I am working on a mapping application for a military training product. I had the code working great while using my GeForce3 (Visiontek) which I’ve been using for 8 months or so.

I was just today handed an eVGA GeForce4 Ti4600 to test in its place.

I installed it and ran my app. It was terrible. I went from 50-60 fps down to 1 fps or worse.

The app is NOT optimized, got plenty of optimization to do, but it was running great on the GF3 with a representative data set. When I use the exact same data set in the new card, performance goes into the toilet. SO… I reinstalled the older GF3 drivers to see if it might make a change. Nothing.

GF3 Driver: 15.70 (win2k)
GF4 Driver: 28.32 (win2K/XP)

The app creates a winding GL_QUAD_STRIP which splits the entire earth into 6 degree wide by 8 degree tall quads (except at poles, they are 2 degrees tall) texture mapped with a single 512 x 512 low-res texture using a cylindrical (?) projection. Actually there are TWO quad strips, one for the northern hemisphere and one for the southern.

Then bitmaps and geometry info for smaller areas of the earth, say Phoenix Arizona or Northwest Poland, are read in and individual quads are defined for them. Each of the quads is textured with a unique 256 x 256 24bit texture.The whole thing is stored inside a single display list (with surface normals for lighting)

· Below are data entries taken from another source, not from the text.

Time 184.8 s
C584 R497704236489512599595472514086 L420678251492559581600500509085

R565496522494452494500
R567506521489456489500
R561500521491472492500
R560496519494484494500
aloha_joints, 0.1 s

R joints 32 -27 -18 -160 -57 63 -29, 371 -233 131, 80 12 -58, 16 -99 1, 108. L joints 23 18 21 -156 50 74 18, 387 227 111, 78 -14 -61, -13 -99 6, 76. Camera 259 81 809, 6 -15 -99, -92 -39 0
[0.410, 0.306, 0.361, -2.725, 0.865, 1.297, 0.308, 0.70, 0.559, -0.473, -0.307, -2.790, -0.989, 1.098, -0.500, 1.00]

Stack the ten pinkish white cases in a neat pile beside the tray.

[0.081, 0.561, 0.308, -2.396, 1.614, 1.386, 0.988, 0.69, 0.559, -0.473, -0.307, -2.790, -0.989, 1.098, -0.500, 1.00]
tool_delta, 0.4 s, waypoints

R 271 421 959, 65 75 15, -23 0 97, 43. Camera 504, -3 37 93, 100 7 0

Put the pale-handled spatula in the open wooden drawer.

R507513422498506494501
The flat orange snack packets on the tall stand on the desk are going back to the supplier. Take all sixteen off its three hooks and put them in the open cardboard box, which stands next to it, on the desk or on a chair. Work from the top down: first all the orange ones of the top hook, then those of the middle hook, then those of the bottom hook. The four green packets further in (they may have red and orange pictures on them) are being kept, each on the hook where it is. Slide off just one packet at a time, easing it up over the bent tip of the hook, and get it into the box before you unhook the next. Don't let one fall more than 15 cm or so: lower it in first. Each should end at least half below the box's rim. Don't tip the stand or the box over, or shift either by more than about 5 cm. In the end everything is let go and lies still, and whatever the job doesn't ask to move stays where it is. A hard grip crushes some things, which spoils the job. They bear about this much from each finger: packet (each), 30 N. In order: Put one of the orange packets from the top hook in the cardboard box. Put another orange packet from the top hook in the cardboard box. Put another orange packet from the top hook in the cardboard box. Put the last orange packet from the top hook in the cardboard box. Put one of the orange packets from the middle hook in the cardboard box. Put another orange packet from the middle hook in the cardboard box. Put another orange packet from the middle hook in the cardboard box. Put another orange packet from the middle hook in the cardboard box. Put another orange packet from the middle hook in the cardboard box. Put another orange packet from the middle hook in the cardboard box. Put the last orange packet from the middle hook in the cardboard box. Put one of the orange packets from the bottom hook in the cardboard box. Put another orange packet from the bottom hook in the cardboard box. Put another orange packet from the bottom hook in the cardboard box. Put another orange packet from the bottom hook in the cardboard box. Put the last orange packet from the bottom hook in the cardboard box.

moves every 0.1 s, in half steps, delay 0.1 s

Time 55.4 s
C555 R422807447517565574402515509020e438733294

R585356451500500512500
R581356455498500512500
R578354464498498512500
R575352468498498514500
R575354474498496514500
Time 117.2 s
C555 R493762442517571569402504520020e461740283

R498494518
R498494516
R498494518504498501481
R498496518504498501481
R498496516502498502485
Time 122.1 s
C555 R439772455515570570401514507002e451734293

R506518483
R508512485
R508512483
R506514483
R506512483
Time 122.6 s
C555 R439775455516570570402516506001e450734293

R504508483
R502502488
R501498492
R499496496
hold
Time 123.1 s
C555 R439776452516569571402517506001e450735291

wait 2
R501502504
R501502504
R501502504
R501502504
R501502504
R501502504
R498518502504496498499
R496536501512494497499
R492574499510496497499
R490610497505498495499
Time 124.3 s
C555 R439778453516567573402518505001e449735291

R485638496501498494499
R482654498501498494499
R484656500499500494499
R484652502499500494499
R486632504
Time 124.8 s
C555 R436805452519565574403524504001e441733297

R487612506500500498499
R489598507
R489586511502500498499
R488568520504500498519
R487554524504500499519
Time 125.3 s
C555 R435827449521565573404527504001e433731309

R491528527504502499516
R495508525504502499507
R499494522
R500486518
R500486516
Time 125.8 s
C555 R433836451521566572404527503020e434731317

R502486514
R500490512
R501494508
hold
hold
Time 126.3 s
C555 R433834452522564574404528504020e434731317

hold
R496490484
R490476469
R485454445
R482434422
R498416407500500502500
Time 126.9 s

The app reports that the individual textured quads number less than 500 and the quads in the quad strip can be calculated to be around 1440.

Once again, it ran fantastic with my GF3 with 64MB ram, but the GF4 Ti 4600 with 128 MB is SUCKING on it, bad.

Am I being naive here? I can answer any questions you may have about specifics such as lighting, GL_TEXTURE_ENV modes, whatever.

I got the GF4 mainly for the added memory because the more I have the more of the earth I can map in hi res. I am not doing anything with vertex shaders, pixel shaders, or any advanced features or extensions at all.

Thanks in advance for any light you may shed on this problem.

MikeM

Wow, opportunities for my first two posts both in the same day. What are the odds?

Actually, this probably won’t solve your problem, but something similar happened to me recently so I thought I’d offer it up. We had loaded a proof-of-concept type application for a demo on the computer provided. To our horror it barely ran at all. Same video card, processor, etc. as our development machine. Eventually we discovered the bit depth was set lower than we usually used. I believe it was 16pp instead of 32bpp. Setting it to the usual depth brought our frame rate back up.
As I recall, it wasn’t exactly OpenGL related, but rather a section of code that copying texture data to a memory device context - when the formats were both effectively BGRA, it was fast. But since the memory device context was created compatible with the display, the app was having to convert down to 16bpp, and thus the drop in speed.

Now that I’ve typed all this, it’s probably going to turn out to be a driver issue or something. Still, someone someday might find this useful…

Chris Bond

Chris,

You don’t think your response is gonna help me, yet you STILL WASTE MY FREAKING TIME with all that crap!

You got SOME NERVE!

Sheesh!

Just kidding! your idea about bit depth was dead on. I changed from 32 bpp to 16 and it runs like a champ again! Thanks a ton!

MikeM

If nothing else has changed in your code, the dramatic performance drop makes it appear as though your app is using a software renderer.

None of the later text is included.